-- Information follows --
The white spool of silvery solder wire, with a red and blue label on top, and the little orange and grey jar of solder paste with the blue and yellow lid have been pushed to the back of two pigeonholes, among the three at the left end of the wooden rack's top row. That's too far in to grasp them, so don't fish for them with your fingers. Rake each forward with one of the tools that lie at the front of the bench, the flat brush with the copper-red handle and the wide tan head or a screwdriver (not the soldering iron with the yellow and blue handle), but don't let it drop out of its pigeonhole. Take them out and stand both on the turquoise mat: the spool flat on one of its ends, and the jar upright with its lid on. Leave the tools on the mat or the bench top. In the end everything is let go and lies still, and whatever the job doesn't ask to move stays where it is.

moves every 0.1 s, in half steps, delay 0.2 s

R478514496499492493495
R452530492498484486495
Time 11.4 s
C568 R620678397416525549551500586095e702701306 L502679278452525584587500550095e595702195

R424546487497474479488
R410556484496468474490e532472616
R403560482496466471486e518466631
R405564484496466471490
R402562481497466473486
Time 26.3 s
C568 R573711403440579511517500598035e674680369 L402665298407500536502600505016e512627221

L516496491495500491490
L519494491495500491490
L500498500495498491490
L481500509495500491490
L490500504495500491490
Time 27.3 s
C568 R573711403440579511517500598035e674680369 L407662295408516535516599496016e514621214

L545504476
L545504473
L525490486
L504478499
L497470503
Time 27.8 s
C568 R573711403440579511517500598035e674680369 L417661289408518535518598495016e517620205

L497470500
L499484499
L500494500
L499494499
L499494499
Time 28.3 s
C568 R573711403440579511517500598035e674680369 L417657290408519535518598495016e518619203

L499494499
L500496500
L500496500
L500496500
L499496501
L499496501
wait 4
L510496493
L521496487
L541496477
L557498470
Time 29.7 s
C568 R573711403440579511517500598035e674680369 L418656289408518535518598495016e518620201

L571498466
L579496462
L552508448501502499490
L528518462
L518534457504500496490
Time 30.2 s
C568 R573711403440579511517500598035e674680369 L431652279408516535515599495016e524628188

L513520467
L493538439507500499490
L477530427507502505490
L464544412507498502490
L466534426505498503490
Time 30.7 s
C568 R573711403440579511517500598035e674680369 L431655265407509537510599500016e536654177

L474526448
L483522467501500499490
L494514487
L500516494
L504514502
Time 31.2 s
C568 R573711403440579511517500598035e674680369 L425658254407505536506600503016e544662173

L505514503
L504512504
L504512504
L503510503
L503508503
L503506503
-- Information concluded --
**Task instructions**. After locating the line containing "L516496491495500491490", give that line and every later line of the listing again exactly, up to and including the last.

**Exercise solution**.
L516496491495500491490
L519494491495500491490
L500498500495498491490
L481500509495500491490
L490500504495500491490
Time 27.3 s
C568 R573711403440579511517500598035e674680369 L407662295408516535516599496016e514621214

L545504476
L545504473
L525490486
L504478499
L497470503
Time 27.8 s
C568 R573711403440579511517500598035e674680369 L417661289408518535518598495016e517620205

L497470500
L499484499
L500494500
L499494499
L499494499
Time 28.3 s
C568 R573711403440579511517500598035e674680369 L417657290408519535518598495016e518619203

L499494499
L500496500
L500496500
L500496500
L499496501
L499496501
wait 4
L510496493
L521496487
L541496477
L557498470
Time 29.7 s
C568 R573711403440579511517500598035e674680369 L418656289408518535518598495016e518620201

L571498466
L579496462
L552508448501502499490
L528518462
L518534457504500496490
Time 30.2 s
C568 R573711403440579511517500598035e674680369 L431652279408516535515599495016e524628188

L513520467
L493538439507500499490
L477530427507502505490
L464544412507498502490
L466534426505498503490
Time 30.7 s
C568 R573711403440579511517500598035e674680369 L431655265407509537510599500016e536654177

L474526448
L483522467501500499490
L494514487
L500516494
L504514502
Time 31.2 s
C568 R573711403440579511517500598035e674680369 L425658254407505536506600503016e544662173

L505514503
L504512504
L504512504
L503510503
L503508503
L503506503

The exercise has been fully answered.